Department of Diagnostic Radiology, Oulu University Hospital, Oulu, Finland; Department of Computer Science and Engineering, University of Oulu, Oulu, Finland.
Magn Reson Imaging. 2013 Oct;31(8):1338-48. doi: 10.1016/j.mri.2013.06.002. Epub 2013 Jul 8.
Subject-level resting-state fMRI (RS-fMRI) spatial independent component analysis (sICA) may provide new ways to analyze the data when performed in the sliding time window. However, whether principal component analysis (PCA) and voxel-wise variance normalization (VN) are applicable pre-processing procedures in the sliding-window context, as they are for regular sICA, has not been addressed so far. Also model order selection requires further studies concerning sliding-window sICA. In this paper we have addressed these concerns. First, we compared PCA-retained subspaces concerning overlapping parts of consecutive temporal windows to answer whether in-window PCA and VN can confound comparisons between sICA analyses in consecutive windows. Second, we compared the PCA subspaces between windowed and full data to assess expected comparability between windowed and full-data sICA results. Third, temporal evolution of dimensionality estimates in RS-fMRI data sets was monitored to identify potential challenges in model order selection in a sliding-window sICA context. Our results illustrate that in-window VN can be safely used, in-window PCA is applicable with most window widths and that comparisons between windowed and full data should not be performed from a subspace similarity point of view. In addition, our studies on dimensionality estimates demonstrated that there are sustained, periodic and very case-specific changes in signal-to-noise ratio within RS-fMRI data sets. Consequently, dimensionality estimation is needed for well-founded model order determination in the sliding-window case. The observed periodic changes correspond to a frequency band of ≤0.1 Hz, which is commonly associated with brain activity in RS-fMRI and become on average most pronounced at window widths of 80 and 60 time points (144 and 108 s, respectively). Wider windows provided only slightly better comparability between consecutive windows, and 60 time point or shorter windows also provided the best comparability with full-data results. Further studies are needed to determine the cause for dimensionality variations.

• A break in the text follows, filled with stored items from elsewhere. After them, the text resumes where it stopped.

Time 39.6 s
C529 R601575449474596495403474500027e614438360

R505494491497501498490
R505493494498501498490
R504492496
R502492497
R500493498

基于体素的静息态功能磁共振成像 (RS-fMRI) 空间独立成分分析 (sICA) 可提供新的方法来分析滑动时间窗口中的数据。然而,主成分分析 (PCA) 和体素方差归一化 (VN) 是否适用于滑动窗口中的预处理过程,就像它们适用于常规 sICA 一样,到目前为止还没有得到解决。此外,模型阶数选择也需要进一步研究滑动窗口 sICA。在本文中,我们解决了这些问题。首先,我们比较了重叠部分连续时间窗口的 PCA 保留子空间,以回答在窗口内 PCA 和 VN 是否会混淆连续窗口中 sICA 分析之间的比较。其次,我们比较了窗口化和全数据之间的 PCA 子空间,以评估窗口化和全数据 sICA 结果之间的预期可比性。第三,监测 RS-fMRI 数据集的时间演变,以确定在滑动窗口 sICA 环境中模型阶数选择的潜在挑战。我们的结果表明,在窗口内 VN 可以安全使用,在大多数窗口宽度内,在窗口内 PCA 是适用的,并且不应从子空间相似性的角度对窗口化和全数据进行比较。此外,我们对维度估计的研究表明,RS-fMRI 数据集中的信噪比存在持续、周期性和非常特定于案例的变化。因此,在滑动窗口情况下,需要进行维度估计以进行合理的模型阶数确定。观察到的周期性变化对应于≤0.1 Hz 的频率带,这通常与 RS-fMRI 中的大脑活动相关,并且在窗口宽度为 80 和 60 个时间点(分别为 144 和 108 秒)时平均最为明显。更宽的窗口仅提供了相邻窗口之间更好的可比性,而 60 个时间点或更短的窗口也提供了与全数据结果的最佳可比性。需要进一步研究来确定维度变化的原因。